“My two children speak French, they go to French school, it gives us a lot of strength to continue our life here in Ottawa.”1
–Rola Jreij, Syrian refugee in Ottawa
Born and raised in the city of Homs in Syria, Rola Jreij, along with her husband and two children, arrive in Ottawa from Lebanon in December 2016. Members of the Maronite Christian community, they are sponsored by the Francophone parish of Saint-Louis-Marie-de-Montfort. The two children attend the École catholique Montfort, where they are fitting in very well.
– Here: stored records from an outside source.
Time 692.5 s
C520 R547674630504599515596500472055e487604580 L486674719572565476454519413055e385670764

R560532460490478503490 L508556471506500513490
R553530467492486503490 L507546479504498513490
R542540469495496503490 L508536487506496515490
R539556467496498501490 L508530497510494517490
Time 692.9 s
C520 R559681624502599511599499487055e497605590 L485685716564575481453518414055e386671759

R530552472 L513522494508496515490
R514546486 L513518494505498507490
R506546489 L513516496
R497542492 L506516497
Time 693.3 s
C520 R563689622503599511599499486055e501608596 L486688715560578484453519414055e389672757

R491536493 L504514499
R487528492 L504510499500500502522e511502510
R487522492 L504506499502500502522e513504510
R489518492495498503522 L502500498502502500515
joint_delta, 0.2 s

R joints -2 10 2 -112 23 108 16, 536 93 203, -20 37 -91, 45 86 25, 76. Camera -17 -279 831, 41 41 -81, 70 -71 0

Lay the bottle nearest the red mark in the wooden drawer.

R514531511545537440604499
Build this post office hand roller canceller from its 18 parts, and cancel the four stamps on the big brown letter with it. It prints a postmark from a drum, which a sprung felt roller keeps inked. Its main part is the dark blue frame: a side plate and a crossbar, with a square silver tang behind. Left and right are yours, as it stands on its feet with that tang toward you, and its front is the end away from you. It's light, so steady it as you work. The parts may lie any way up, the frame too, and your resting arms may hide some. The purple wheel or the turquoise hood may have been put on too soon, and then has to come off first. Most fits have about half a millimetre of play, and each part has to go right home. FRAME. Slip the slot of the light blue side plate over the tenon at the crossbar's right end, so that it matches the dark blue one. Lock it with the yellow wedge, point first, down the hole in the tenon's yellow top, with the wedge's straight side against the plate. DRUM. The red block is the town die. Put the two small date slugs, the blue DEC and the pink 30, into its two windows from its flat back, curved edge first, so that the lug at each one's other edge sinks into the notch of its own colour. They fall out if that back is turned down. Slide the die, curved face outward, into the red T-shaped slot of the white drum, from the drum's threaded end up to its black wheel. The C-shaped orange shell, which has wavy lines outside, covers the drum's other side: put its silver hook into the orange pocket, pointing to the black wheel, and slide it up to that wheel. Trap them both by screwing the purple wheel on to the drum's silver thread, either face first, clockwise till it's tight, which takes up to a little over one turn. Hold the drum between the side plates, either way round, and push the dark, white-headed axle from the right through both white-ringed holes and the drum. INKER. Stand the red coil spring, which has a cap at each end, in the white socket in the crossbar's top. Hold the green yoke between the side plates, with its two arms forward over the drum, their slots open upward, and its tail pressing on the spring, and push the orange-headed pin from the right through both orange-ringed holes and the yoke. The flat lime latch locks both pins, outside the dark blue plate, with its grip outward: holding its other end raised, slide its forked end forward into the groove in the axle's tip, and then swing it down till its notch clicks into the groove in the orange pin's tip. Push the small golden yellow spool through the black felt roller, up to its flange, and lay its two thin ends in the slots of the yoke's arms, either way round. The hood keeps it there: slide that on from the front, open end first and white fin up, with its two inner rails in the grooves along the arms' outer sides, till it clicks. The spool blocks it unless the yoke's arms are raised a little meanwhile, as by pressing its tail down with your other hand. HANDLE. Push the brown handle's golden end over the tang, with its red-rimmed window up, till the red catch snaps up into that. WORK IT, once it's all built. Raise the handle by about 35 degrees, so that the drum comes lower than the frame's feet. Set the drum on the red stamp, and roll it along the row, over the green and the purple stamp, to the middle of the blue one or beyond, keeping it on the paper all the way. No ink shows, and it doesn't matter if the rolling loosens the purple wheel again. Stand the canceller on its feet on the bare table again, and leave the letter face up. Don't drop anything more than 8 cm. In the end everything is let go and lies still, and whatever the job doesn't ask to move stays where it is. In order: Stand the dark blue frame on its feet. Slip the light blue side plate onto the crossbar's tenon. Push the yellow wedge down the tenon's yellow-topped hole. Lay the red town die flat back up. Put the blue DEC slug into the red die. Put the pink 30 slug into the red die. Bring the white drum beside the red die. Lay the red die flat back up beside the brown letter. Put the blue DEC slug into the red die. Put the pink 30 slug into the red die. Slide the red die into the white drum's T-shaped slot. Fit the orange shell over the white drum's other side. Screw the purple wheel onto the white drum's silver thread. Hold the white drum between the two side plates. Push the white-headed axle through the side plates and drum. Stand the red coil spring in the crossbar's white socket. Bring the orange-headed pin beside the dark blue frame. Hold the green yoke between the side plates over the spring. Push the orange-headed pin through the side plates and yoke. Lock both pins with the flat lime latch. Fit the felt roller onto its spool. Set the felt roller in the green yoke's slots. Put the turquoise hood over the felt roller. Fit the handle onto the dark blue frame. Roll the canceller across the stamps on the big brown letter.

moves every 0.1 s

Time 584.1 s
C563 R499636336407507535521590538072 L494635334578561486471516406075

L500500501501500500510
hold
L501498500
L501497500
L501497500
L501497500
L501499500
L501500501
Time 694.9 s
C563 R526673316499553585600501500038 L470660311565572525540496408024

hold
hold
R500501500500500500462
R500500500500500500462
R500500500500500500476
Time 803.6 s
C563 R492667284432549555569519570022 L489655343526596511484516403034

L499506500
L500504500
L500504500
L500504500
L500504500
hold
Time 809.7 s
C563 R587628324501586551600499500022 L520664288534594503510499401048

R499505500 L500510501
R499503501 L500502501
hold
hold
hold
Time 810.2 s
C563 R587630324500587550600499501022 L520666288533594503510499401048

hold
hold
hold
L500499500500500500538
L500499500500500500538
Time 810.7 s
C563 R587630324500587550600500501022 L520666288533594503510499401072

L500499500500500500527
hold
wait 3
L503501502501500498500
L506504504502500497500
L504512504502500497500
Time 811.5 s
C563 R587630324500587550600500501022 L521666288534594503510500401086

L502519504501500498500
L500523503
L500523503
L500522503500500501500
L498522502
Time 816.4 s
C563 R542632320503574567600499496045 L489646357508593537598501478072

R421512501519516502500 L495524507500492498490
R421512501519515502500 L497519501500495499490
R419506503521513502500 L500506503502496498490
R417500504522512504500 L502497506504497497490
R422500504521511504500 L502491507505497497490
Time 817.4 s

Between 2012 and 2016, regional French school boards open their arms to newcomers. The Conseil des écoles catholiques du Centre-Est takes in more than 600 students who, like the Jreij children, have recently arrived in Canada. During the same period, the Conseil des écoles publiques de l’Est de l’Ontario welcomes more than 300 students to its schools in the National Capital Region, including around fifty of Syrian origin. These young newcomers arrive in Ottawa from Syria, Jordan, Lebanon and Turkey. They swell the ranks of the 28,000 Francophone immigrants in Ottawa in 2011, then already representing 18% of the capital’s Francophone population.
Like the family of Rola Jreij, recent Francophone immigrants are often also refugees, arriving from countries devastated by the war: Rwanda, Burundi, and the Democratic Republic of Congo. A large number also come to Canada from the Horn of Africa (Somalia, Djibouti) and West Africa (Ivory Coast, Senegal) – so much that 40% of French-speaking immigrants in Ottawa identify as Black. To celebrate their contribution to French life and “divercity” in the capital, La Cité has been organizing a multicultural evening during Black History Month for nearly ten years.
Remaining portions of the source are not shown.